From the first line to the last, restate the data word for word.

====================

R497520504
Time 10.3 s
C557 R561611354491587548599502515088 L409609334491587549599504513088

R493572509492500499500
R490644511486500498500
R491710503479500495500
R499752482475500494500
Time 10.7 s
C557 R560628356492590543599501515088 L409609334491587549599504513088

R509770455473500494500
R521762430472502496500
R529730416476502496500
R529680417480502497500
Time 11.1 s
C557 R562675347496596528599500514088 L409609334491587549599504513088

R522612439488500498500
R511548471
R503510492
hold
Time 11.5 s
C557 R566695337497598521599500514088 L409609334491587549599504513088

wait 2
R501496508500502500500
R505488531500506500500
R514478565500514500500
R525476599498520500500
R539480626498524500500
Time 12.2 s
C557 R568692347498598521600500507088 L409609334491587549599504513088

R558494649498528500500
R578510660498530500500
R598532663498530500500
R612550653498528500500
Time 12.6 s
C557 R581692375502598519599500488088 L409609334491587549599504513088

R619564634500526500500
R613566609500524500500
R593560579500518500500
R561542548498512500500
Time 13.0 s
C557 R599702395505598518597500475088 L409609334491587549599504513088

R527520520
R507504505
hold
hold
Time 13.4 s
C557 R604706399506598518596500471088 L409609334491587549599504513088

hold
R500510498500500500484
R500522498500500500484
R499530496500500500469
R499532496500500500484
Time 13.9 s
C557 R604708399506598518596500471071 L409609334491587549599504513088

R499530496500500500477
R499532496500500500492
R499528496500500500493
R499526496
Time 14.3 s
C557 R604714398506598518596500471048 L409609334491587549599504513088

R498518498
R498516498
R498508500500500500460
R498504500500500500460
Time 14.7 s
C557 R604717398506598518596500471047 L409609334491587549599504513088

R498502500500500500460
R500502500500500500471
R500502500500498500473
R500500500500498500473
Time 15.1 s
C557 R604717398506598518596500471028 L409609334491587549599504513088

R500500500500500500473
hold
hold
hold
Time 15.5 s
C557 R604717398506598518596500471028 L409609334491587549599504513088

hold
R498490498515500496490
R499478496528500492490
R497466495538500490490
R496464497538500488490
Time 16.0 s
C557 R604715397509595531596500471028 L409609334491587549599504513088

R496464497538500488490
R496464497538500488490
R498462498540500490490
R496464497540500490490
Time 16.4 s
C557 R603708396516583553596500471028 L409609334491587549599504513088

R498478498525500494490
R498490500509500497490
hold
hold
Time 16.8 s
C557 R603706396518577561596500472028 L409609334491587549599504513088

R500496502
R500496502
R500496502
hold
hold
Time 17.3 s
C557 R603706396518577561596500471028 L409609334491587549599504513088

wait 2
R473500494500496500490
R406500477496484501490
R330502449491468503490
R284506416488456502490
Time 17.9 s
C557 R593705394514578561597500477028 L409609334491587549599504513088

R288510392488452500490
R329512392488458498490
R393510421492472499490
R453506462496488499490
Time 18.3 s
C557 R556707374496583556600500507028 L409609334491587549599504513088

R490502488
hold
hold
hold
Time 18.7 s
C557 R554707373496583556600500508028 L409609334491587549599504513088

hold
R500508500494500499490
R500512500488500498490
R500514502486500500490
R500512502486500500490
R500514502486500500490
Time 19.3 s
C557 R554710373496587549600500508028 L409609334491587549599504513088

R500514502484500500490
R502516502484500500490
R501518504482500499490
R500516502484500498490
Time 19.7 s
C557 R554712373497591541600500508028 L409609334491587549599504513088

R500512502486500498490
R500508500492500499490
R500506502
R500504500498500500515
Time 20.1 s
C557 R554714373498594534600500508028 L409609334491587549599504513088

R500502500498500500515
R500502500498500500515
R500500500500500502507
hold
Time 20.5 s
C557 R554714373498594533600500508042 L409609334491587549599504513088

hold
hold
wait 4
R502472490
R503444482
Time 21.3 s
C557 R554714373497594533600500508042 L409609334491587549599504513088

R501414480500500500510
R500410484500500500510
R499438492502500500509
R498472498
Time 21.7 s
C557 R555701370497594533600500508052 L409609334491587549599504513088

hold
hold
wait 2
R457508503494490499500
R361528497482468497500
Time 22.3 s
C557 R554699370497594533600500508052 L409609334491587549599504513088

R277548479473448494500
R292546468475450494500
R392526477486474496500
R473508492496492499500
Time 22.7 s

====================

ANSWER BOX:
R497520504
Time 10.3 s
C557 R561611354491587548599502515088 L409609334491587549599504513088

R493572509492500499500
R490644511486500498500
R491710503479500495500
R499752482475500494500
Time 10.7 s
C557 R560628356492590543599501515088 L409609334491587549599504513088

R509770455473500494500
R521762430472502496500
R529730416476502496500
R529680417480502497500
Time 11.1 s
C557 R562675347496596528599500514088 L409609334491587549599504513088

R522612439488500498500
R511548471
R503510492
hold
Time 11.5 s
C557 R566695337497598521599500514088 L409609334491587549599504513088

wait 2
R501496508500502500500
R505488531500506500500
R514478565500514500500
R525476599498520500500
R539480626498524500500
Time 12.2 s
C557 R568692347498598521600500507088 L409609334491587549599504513088

R558494649498528500500
R578510660498530500500
R598532663498530500500
R612550653498528500500
Time 12.6 s
C557 R581692375502598519599500488088 L409609334491587549599504513088

R619564634500526500500
R613566609500524500500
R593560579500518500500
R561542548498512500500
Time 13.0 s
C557 R599702395505598518597500475088 L409609334491587549599504513088

R527520520
R507504505
hold
hold
Time 13.4 s
C557 R604706399506598518596500471088 L409609334491587549599504513088

hold
R500510498500500500484
R500522498500500500484
R499530496500500500469
R499532496500500500484
Time 13.9 s
C557 R604708399506598518596500471071 L409609334491587549599504513088

R499530496500500500477
R499532496500500500492
R499528496500500500493
R499526496
Time 14.3 s
C557 R604714398506598518596500471048 L409609334491587549599504513088

R498518498
R498516498
R498508500500500500460
R498504500500500500460
Time 14.7 s
C557 R604717398506598518596500471047 L409609334491587549599504513088

R498502500500500500460
R500502500500500500471
R500502500500498500473
R500500500500498500473
Time 15.1 s
C557 R604717398506598518596500471028 L409609334491587549599504513088

R500500500500500500473
hold
hold
hold
Time 15.5 s
C557 R604717398506598518596500471028 L409609334491587549599504513088

hold
R498490498515500496490
R499478496528500492490
R497466495538500490490
R496464497538500488490
Time 16.0 s
C557 R604715397509595531596500471028 L409609334491587549599504513088

R496464497538500488490
R496464497538500488490
R498462498540500490490
R496464497540500490490
Time 16.4 s
C557 R603708396516583553596500471028 L409609334491587549599504513088

R498478498525500494490
R498490500509500497490
hold
hold
Time 16.8 s
C557 R603706396518577561596500472028 L409609334491587549599504513088

R500496502
R500496502
R500496502
hold
hold
Time 17.3 s
C557 R603706396518577561596500471028 L409609334491587549599504513088

wait 2
R473500494500496500490
R406500477496484501490
R330502449491468503490
R284506416488456502490
Time 17.9 s
C557 R593705394514578561597500477028 L409609334491587549599504513088

R288510392488452500490
R329512392488458498490
R393510421492472499490
R453506462496488499490
Time 18.3 s
C557 R556707374496583556600500507028 L409609334491587549599504513088

R490502488
hold
hold
hold
Time 18.7 s
C557 R554707373496583556600500508028 L409609334491587549599504513088

hold
R500508500494500499490
R500512500488500498490
R500514502486500500490
R500512502486500500490
R500514502486500500490
Time 19.3 s
C557 R554710373496587549600500508028 L409609334491587549599504513088

R500514502484500500490
R502516502484500500490
R501518504482500499490
R500516502484500498490
Time 19.7 s
C557 R554712373497591541600500508028 L409609334491587549599504513088

R500512502486500498490
R500508500492500499490
R500506502
R500504500498500500515
Time 20.1 s
C557 R554714373498594534600500508028 L409609334491587549599504513088

R500502500498500500515
R500502500498500500515
R500500500500500502507
hold
Time 20.5 s
C557 R554714373498594533600500508042 L409609334491587549599504513088

hold
hold
wait 4
R502472490
R503444482
Time 21.3 s
C557 R554714373497594533600500508042 L409609334491587549599504513088

R501414480500500500510
R500410484500500500510
R499438492502500500509
R498472498
Time 21.7 s
C557 R555701370497594533600500508052 L409609334491587549599504513088

hold
hold
wait 2
R457508503494490499500
R361528497482468497500
Time 22.3 s
C557 R554699370497594533600500508052 L409609334491587549599504513088

R277548479473448494500
R292546468475450494500
R392526477486474496500
R473508492496492499500
Time 22.7 s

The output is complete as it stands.